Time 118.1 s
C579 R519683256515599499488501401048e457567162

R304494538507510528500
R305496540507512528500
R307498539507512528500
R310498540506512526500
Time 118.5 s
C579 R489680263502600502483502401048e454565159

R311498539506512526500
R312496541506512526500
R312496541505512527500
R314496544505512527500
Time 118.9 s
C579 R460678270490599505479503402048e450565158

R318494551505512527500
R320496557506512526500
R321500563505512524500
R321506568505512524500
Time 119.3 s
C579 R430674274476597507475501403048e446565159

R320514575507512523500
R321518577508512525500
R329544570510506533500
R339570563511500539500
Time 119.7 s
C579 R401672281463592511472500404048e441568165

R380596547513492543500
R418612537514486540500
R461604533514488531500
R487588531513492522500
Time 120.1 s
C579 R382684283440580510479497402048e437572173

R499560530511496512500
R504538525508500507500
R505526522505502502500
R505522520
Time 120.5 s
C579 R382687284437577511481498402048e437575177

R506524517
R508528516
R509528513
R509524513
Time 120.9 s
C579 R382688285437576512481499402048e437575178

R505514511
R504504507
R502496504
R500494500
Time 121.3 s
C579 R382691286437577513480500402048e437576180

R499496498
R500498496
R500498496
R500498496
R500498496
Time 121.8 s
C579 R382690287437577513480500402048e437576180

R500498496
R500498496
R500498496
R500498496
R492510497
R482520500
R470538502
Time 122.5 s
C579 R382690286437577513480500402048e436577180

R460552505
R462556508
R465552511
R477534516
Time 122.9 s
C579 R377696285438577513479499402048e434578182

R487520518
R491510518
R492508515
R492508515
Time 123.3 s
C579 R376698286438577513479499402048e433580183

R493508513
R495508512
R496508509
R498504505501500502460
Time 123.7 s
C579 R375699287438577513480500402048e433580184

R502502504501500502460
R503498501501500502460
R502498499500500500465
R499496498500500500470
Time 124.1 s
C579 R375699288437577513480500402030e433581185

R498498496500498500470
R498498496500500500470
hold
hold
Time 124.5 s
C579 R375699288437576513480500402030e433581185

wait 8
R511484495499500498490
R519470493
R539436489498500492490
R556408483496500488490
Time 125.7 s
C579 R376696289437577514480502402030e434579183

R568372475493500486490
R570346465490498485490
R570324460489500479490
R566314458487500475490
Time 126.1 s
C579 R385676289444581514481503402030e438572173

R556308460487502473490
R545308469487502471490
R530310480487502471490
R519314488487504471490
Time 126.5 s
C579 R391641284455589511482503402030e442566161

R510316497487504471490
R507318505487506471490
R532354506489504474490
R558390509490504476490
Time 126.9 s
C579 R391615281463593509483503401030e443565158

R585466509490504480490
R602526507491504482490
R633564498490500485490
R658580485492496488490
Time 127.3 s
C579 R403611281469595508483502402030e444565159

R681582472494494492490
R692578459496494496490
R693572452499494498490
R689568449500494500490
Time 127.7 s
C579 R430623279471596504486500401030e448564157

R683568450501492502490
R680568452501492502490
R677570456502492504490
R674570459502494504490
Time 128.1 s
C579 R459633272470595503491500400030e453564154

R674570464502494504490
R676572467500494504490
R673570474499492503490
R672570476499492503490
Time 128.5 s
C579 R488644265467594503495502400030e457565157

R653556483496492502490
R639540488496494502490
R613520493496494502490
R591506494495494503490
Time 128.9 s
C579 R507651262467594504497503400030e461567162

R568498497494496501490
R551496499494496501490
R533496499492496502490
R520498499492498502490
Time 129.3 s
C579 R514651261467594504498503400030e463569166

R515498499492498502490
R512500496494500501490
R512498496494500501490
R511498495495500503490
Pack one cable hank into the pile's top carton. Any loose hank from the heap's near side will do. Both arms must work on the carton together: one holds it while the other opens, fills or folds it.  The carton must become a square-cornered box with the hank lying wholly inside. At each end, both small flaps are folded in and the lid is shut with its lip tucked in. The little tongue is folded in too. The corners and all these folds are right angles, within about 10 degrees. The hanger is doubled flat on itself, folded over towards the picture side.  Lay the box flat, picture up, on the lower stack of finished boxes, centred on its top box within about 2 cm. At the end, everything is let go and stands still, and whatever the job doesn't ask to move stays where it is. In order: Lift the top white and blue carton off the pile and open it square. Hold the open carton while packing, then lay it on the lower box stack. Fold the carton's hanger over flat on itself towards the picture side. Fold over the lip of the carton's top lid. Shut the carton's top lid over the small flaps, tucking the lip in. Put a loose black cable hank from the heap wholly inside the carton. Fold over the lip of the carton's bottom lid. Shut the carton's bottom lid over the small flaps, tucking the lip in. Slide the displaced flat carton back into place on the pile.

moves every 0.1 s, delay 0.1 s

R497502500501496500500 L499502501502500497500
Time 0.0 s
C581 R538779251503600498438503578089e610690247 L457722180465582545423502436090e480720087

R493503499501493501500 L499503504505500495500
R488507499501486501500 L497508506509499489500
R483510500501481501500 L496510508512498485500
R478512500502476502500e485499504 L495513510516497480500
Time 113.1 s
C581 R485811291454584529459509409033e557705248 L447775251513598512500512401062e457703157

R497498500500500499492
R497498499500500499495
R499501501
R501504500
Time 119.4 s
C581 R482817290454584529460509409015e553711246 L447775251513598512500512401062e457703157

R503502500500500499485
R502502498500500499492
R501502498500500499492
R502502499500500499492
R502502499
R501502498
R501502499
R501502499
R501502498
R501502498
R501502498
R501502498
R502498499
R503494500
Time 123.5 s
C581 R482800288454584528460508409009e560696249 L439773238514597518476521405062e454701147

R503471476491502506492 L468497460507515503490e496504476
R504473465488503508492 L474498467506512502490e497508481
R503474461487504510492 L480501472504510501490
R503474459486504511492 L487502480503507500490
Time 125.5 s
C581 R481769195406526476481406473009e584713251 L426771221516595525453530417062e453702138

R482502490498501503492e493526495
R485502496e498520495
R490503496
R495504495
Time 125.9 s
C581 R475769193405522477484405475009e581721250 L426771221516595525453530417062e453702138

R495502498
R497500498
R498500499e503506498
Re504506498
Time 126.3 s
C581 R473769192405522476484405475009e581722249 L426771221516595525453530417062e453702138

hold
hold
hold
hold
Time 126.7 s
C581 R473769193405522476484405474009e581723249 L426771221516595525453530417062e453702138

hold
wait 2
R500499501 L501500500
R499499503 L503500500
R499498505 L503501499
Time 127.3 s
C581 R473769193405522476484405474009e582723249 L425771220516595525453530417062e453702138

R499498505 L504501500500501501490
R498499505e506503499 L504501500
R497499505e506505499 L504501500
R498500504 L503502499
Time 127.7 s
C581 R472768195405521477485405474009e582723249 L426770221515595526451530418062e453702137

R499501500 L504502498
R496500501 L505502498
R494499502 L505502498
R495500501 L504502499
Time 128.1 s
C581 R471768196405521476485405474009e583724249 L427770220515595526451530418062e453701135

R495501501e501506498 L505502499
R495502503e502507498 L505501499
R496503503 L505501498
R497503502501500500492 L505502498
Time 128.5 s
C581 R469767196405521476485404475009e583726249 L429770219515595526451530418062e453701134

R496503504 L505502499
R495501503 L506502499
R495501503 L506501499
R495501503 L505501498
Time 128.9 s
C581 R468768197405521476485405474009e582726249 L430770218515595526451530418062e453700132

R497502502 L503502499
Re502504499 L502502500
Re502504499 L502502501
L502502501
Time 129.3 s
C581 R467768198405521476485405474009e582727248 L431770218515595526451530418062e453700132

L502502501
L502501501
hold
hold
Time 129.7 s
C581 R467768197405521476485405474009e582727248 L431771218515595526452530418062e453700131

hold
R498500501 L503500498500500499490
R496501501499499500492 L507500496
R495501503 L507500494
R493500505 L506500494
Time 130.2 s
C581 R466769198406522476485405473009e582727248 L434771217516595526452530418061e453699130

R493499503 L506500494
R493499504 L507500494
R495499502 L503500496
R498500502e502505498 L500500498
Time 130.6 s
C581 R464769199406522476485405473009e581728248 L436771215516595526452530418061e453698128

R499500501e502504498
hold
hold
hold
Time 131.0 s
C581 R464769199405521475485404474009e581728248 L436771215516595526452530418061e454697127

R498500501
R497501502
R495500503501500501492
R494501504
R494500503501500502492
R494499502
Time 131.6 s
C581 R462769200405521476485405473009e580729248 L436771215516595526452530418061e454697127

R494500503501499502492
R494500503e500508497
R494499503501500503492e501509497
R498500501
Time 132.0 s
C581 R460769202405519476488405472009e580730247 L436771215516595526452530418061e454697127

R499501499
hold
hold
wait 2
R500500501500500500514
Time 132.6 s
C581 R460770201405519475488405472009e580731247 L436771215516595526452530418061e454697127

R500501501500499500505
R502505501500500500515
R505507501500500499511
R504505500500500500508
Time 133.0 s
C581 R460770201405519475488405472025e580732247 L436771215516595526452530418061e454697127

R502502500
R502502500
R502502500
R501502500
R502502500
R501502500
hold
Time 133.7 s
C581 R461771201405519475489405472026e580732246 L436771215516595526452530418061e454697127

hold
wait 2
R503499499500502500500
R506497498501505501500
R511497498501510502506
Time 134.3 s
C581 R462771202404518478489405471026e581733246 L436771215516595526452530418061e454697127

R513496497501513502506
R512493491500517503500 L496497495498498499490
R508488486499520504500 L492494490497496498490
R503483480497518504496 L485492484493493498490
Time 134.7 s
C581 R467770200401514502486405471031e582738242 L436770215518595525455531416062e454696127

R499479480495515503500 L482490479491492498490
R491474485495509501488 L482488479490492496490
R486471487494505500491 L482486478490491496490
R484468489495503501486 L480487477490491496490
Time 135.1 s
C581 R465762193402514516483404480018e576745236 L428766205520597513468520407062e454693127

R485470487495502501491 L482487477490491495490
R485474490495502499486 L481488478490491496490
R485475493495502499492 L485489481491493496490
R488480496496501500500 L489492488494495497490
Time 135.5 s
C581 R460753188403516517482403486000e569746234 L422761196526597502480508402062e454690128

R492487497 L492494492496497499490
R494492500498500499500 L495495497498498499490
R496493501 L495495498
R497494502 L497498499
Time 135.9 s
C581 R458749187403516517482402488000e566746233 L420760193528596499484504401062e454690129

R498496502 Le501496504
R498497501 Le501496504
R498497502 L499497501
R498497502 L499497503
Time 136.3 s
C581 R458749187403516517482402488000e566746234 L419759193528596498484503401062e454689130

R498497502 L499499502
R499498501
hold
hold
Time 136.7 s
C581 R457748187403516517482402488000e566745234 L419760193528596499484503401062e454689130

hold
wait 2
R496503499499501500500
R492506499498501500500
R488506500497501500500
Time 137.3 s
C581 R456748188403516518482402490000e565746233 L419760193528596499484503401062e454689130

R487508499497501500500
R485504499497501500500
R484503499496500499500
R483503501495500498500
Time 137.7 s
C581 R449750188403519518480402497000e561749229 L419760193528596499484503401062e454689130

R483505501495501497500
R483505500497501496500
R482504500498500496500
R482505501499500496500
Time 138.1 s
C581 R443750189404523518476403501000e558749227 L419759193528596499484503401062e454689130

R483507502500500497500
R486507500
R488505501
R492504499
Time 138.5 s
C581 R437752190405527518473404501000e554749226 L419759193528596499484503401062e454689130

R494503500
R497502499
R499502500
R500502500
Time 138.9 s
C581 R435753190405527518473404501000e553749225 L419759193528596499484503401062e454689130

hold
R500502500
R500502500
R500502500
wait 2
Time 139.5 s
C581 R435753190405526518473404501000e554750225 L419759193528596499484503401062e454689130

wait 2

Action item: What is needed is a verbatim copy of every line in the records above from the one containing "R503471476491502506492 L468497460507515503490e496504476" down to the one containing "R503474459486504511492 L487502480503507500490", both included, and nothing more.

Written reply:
R503471476491502506492 L468497460507515503490e496504476
R504473465488503508492 L474498467506512502490e497508481
R503474461487504510492 L480501472504510501490
R503474459486504511492 L487502480503507500490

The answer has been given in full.